Opened Southwest Berkeley

Berkeley shop is just 3rd retail location for North America’s largest e-bike brand

Rad Power Bikes’ cavernous building at 2734 San Pablo Ave. doubles as a showroom and repair shop, with a staff of 25 to keep things running. Credit: Joanne Furio

At Rad Power Bikes, which opened in November on San Pablo Avenue, manager Manny Ruiz says the store’s most popular model, the Rad Runner Plus, is often bought by parents of small children, who want to port their kids around town in the utility bike’s seat attachment, or by people who want to carry groceries in the bike’s basket attachment. 

While some e-bike customers just ride for recreation, many use the two-wheelers — beefier than bicycles and souped up with an electric assist — as an eco-friendly alternative to a car. Not surprisingly, e-bikes have become hugely popular among seniors, the majority of customers at the store the day I visited. 

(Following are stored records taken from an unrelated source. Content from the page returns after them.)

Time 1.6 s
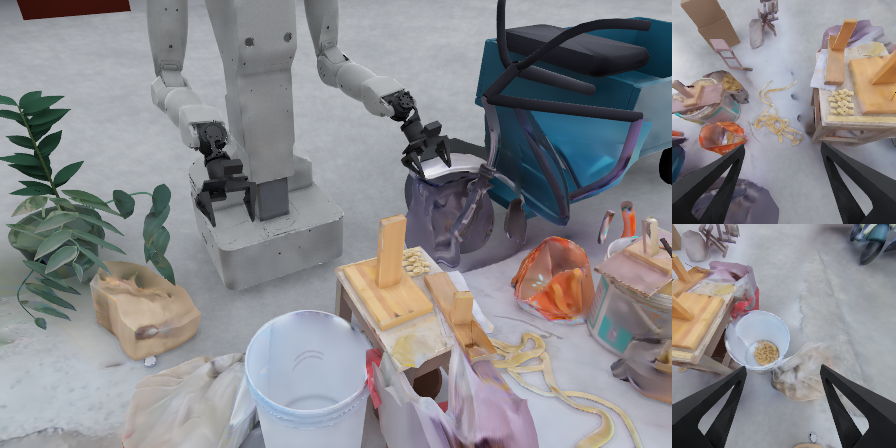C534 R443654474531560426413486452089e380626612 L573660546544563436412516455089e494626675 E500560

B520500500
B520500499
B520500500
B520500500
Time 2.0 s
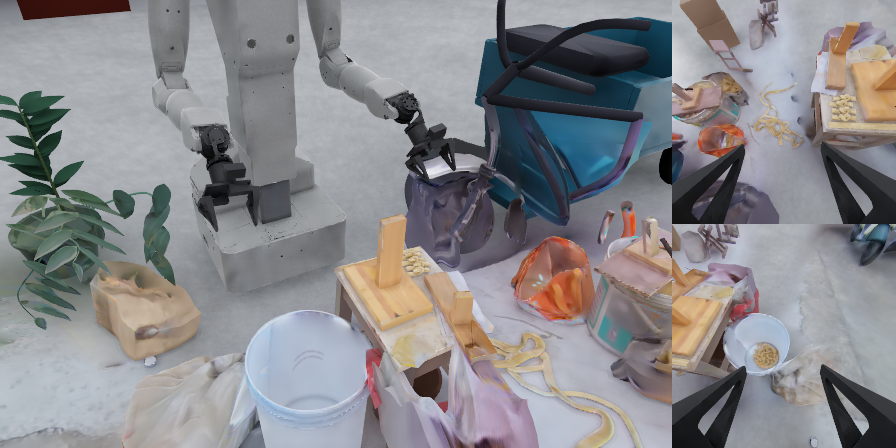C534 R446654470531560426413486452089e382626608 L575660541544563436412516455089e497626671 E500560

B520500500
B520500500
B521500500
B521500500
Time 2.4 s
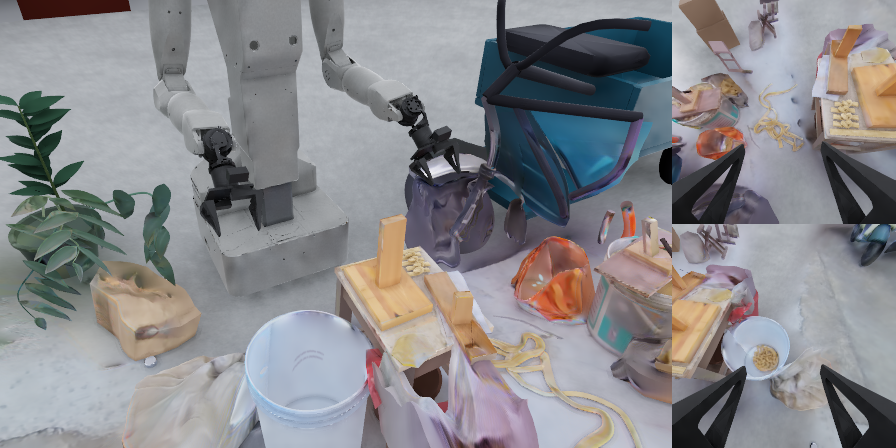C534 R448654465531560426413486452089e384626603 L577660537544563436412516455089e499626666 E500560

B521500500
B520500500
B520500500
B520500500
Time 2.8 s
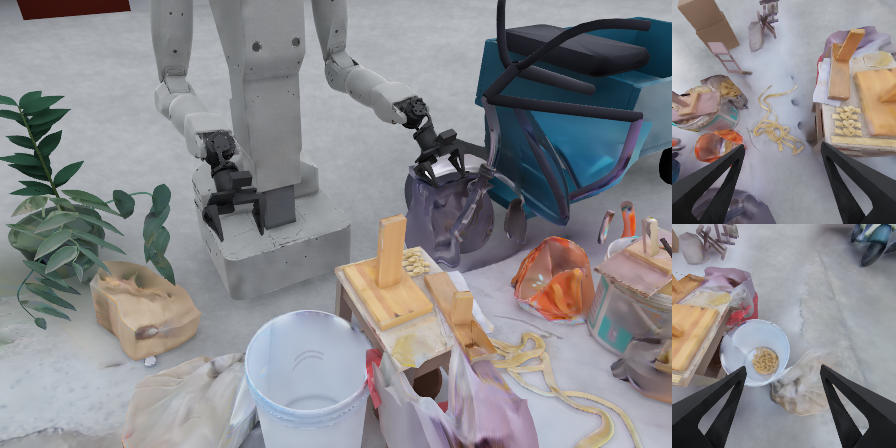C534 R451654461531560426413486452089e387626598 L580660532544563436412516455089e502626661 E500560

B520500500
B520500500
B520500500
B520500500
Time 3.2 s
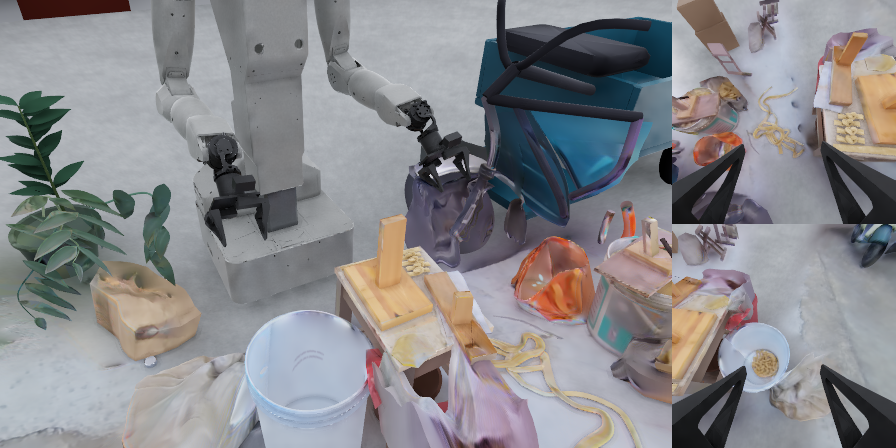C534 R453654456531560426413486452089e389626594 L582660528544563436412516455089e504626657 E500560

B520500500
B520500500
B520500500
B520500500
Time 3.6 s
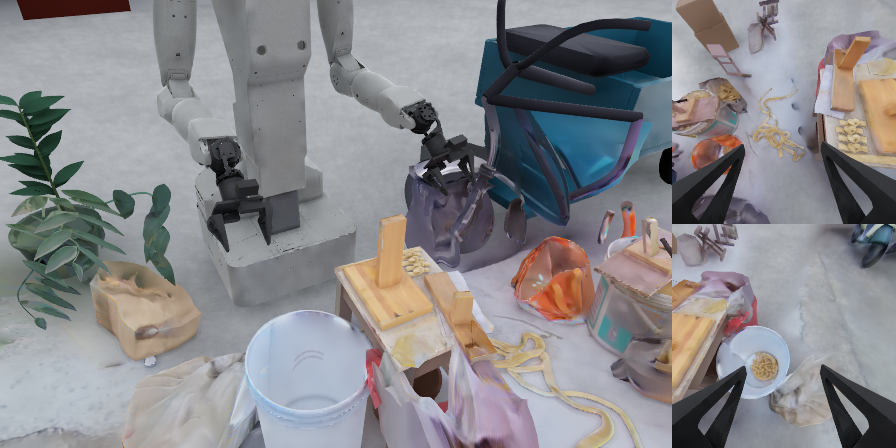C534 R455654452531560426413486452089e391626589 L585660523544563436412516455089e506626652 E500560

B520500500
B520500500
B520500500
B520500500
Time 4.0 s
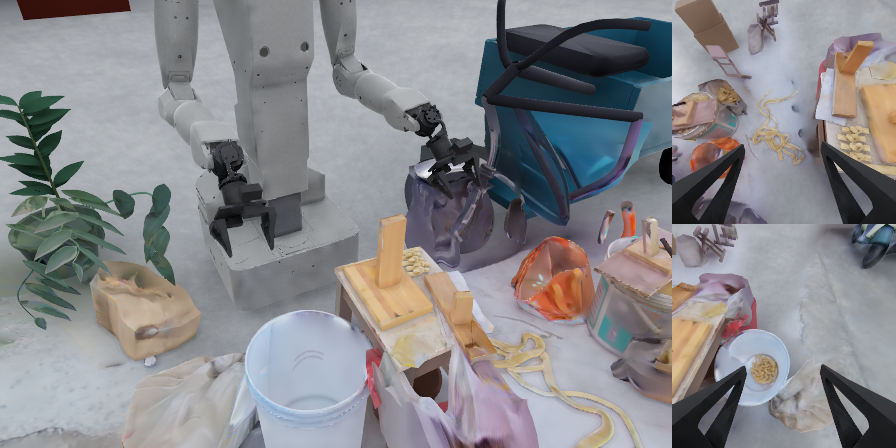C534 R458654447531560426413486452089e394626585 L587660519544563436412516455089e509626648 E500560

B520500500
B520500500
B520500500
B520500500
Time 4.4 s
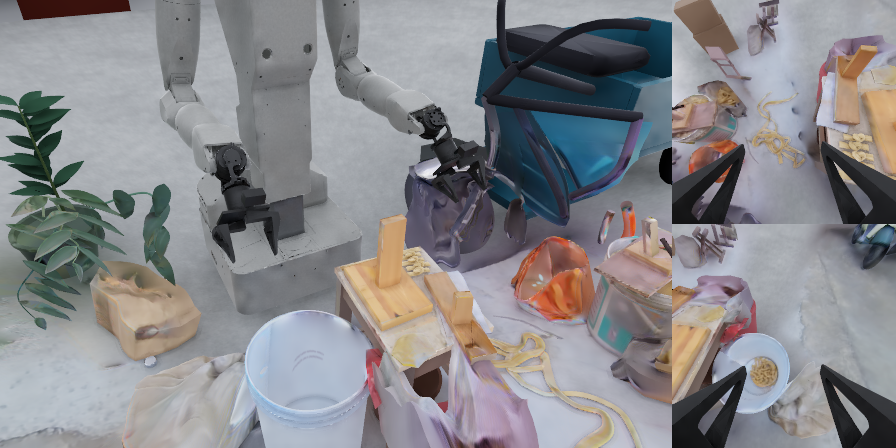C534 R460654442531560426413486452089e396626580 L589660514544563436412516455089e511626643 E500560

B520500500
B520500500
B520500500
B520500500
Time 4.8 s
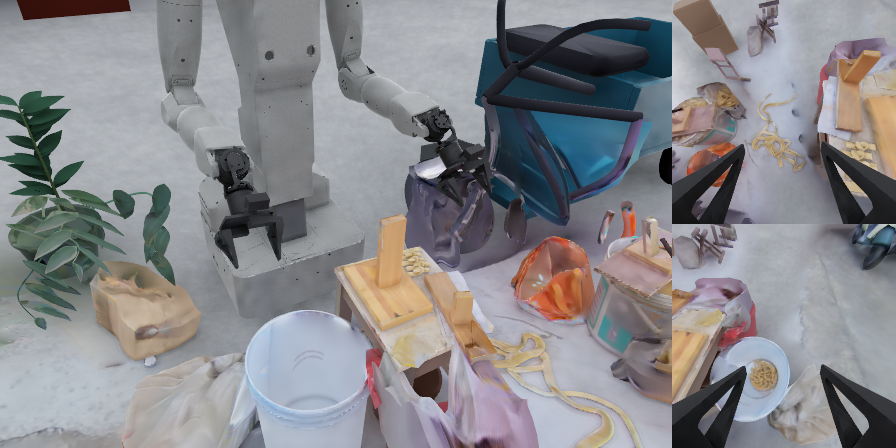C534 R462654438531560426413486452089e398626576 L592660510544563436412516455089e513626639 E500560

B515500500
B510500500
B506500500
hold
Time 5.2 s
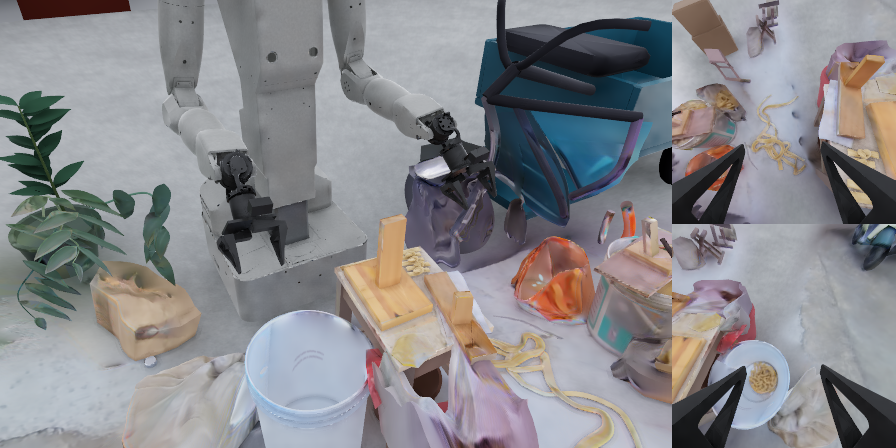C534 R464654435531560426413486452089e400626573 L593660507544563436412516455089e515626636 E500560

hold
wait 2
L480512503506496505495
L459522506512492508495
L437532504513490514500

Rad’s cavernous building doubles as a showroom and repair shop, with a staff of 25 to keep things running. Under a tent in the parking lot, customers can sign up for a test drive and tool around in the lot itself or, for the more adventurous, on the street.  

Rad offers 15 types of frames in four categories: utility bikes, which can carry up to 275 pounds; Urban Commuter, more of a traditional bike and the lightest of the models; and the Off Road, modeled after a mountain bike, with larger tires that have more tread and a suspension fork in front. Most models are about the size of a vintage Schwinn or a small motorcycle. Rad bikes can go 20 mph and drive 25 to 50 miles on a single charge.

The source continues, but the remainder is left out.